Sweeny, Sheelah M. (2010). Journal of Adolescent & Adult Literacy Vol 54 Issue 2, p121-130
Highlights of the study:
- Relates ELA standards to Technology standands.
- Many students are already experimenting with "new" online communication (especially for creative and collaborative purposes and self expression) and the key is translating that experimentation into useful skills for learning.
- Suggested strategies for using technology for writing (from the piece):
- Using songs (from an iPod, etc) to set a mood for a writing piece (immersion into emotion),
- Using the internet to find a painting that has an untold story,
- Internet workshops for collaborative writing,
- Receiving mentorship from authors, and
- Learning how to critique their and others' papers
- When students post their work online it goes from an audience of one (teacher) to many (the world).
- Text messaging as a paraphrasing tool.
- Twitter as a means of building community.

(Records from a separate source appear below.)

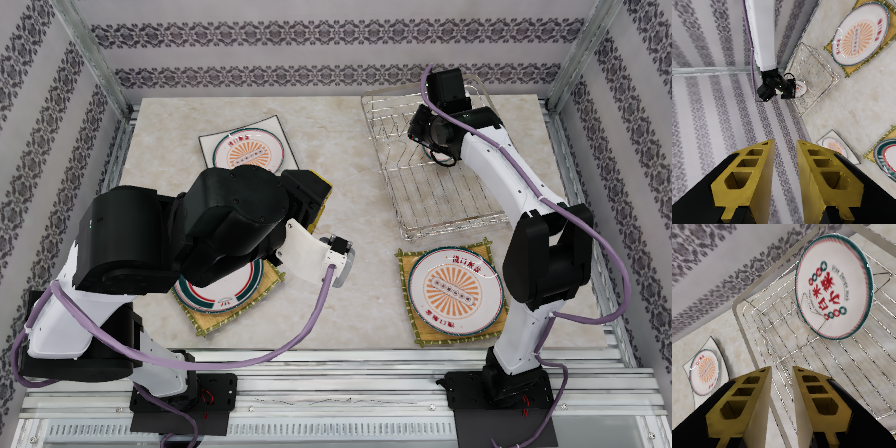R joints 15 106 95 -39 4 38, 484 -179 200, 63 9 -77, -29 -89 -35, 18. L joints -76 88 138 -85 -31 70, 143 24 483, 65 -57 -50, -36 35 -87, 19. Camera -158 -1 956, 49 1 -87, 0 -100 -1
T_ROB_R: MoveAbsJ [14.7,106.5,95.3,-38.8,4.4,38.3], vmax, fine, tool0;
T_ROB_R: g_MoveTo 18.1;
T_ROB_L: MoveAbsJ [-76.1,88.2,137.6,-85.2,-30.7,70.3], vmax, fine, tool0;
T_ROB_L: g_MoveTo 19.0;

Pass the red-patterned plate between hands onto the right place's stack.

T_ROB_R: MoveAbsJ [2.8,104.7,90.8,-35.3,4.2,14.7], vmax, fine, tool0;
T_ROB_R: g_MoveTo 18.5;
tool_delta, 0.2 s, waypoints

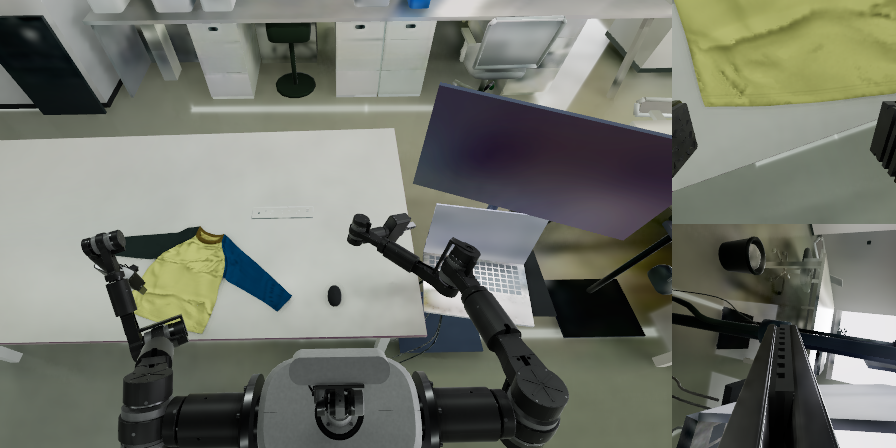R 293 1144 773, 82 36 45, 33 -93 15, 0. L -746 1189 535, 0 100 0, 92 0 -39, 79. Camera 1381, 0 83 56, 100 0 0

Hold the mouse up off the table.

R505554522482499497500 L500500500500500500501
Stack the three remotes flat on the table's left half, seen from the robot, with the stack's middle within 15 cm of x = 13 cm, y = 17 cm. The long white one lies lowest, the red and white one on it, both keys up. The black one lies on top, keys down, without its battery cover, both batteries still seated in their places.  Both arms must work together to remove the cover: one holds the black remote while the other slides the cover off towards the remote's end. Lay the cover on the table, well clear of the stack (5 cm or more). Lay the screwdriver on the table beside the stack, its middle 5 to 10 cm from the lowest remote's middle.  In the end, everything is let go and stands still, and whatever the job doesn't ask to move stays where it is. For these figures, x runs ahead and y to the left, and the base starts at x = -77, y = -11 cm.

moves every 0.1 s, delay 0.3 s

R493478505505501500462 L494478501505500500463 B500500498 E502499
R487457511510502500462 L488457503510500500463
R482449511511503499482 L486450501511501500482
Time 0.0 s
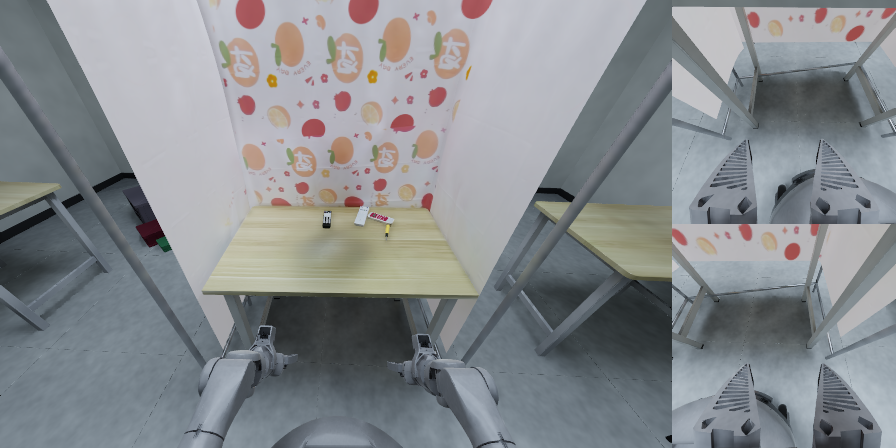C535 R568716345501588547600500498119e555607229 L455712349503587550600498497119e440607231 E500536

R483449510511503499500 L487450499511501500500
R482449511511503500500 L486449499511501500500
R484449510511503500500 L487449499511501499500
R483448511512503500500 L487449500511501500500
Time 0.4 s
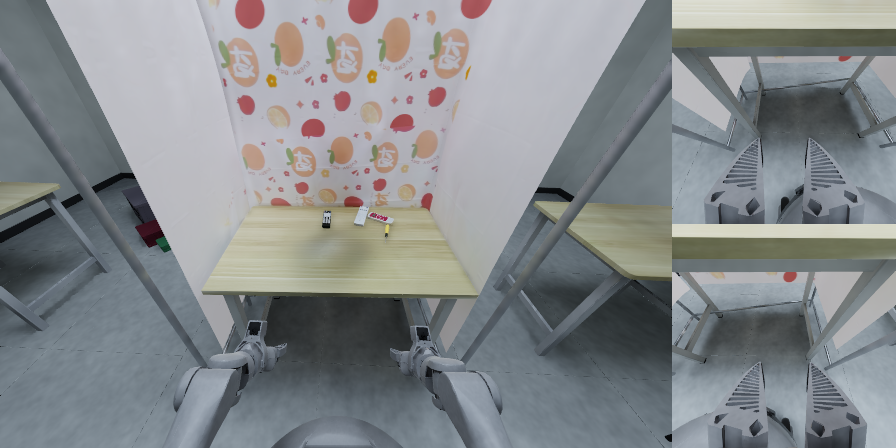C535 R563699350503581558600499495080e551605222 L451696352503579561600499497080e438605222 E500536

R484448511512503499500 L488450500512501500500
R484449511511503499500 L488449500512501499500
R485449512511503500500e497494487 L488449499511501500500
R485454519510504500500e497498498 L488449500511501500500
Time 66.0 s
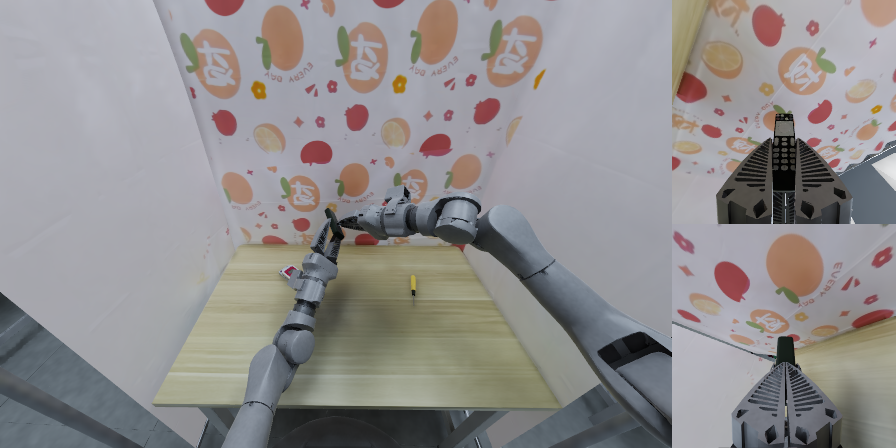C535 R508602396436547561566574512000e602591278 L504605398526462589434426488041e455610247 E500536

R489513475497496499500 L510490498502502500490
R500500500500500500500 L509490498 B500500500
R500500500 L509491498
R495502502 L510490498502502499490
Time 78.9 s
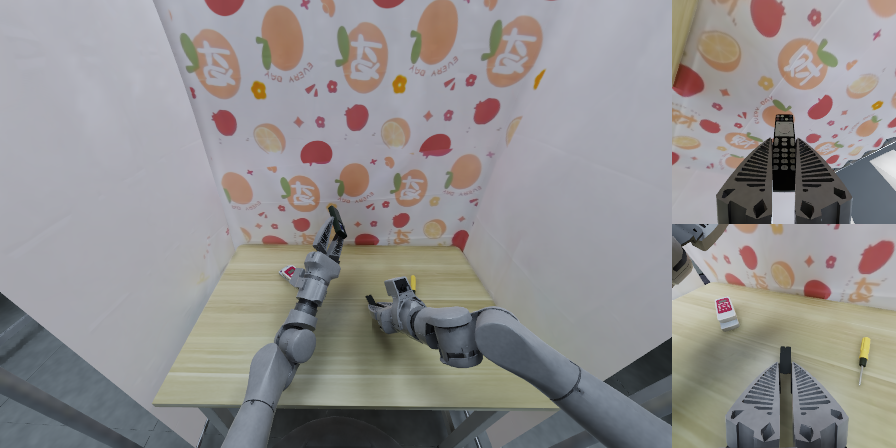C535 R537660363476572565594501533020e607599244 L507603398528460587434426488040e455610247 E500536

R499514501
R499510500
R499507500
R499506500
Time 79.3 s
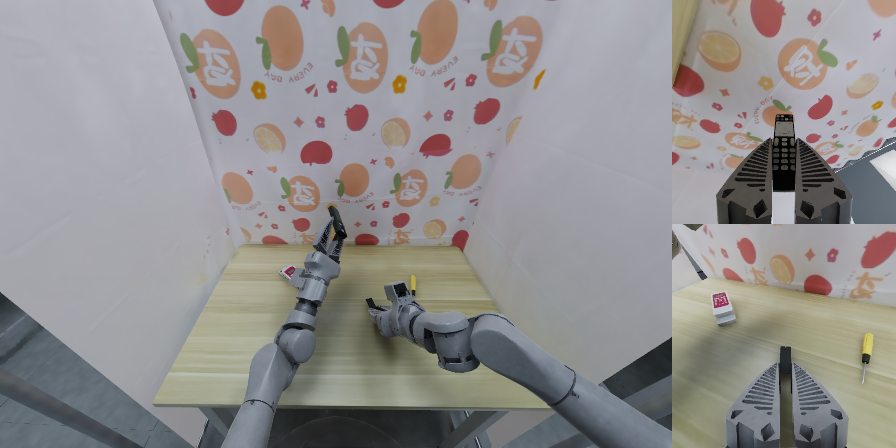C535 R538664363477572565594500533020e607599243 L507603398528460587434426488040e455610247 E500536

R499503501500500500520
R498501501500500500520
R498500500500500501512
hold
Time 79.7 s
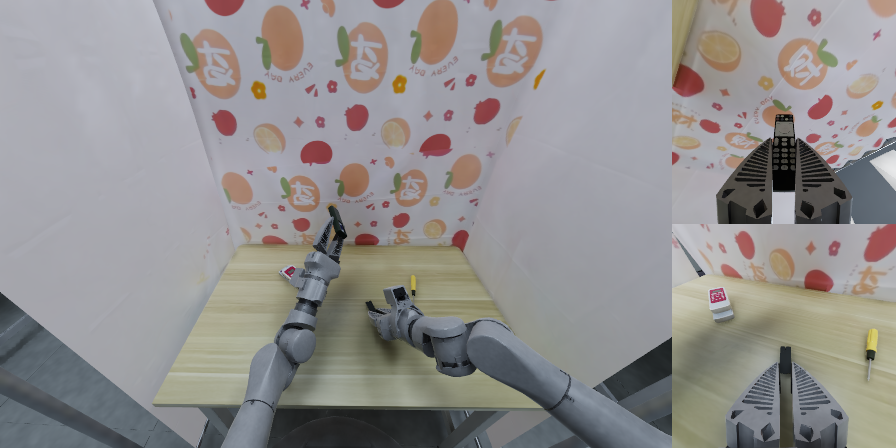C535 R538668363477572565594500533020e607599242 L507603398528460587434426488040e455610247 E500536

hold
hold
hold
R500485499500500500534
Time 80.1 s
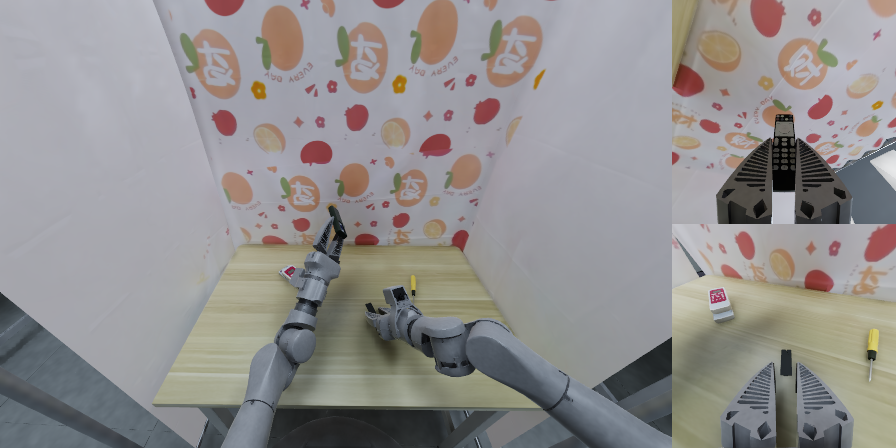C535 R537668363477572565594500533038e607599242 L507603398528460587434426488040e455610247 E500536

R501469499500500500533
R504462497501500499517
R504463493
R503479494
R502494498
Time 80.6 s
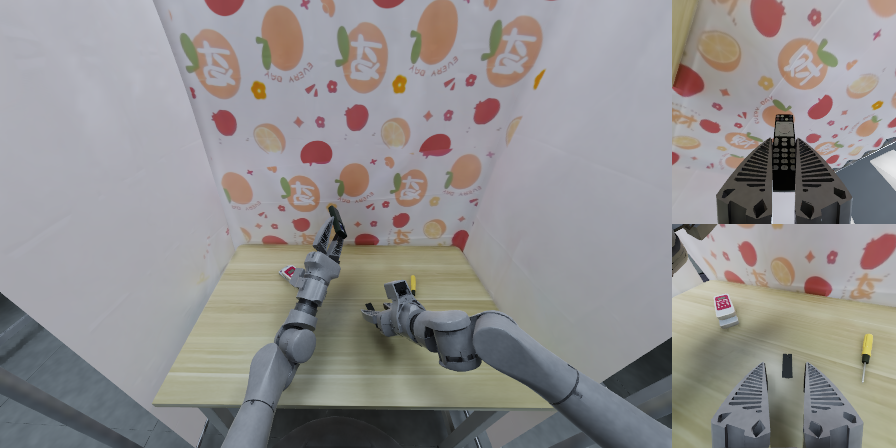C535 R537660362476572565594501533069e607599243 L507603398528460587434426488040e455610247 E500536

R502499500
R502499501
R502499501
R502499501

- Social sharing of content creates positive peer pressure to do a good job.
- Students still take it seriously as they understand the different roles.
- Teens who have their own blogs tend to be prolific writers.
- Wikis and cloud computing are good good options for housing community knowledge or a collaborative writing piece (the author suggests assigning members specific roles).
- When using new technology in the classroom we must do two things:
- Expect to make mistakes. Make sure you learn from them, and
- Remove distinctions that you might have about in-school technology and out-of-school technology.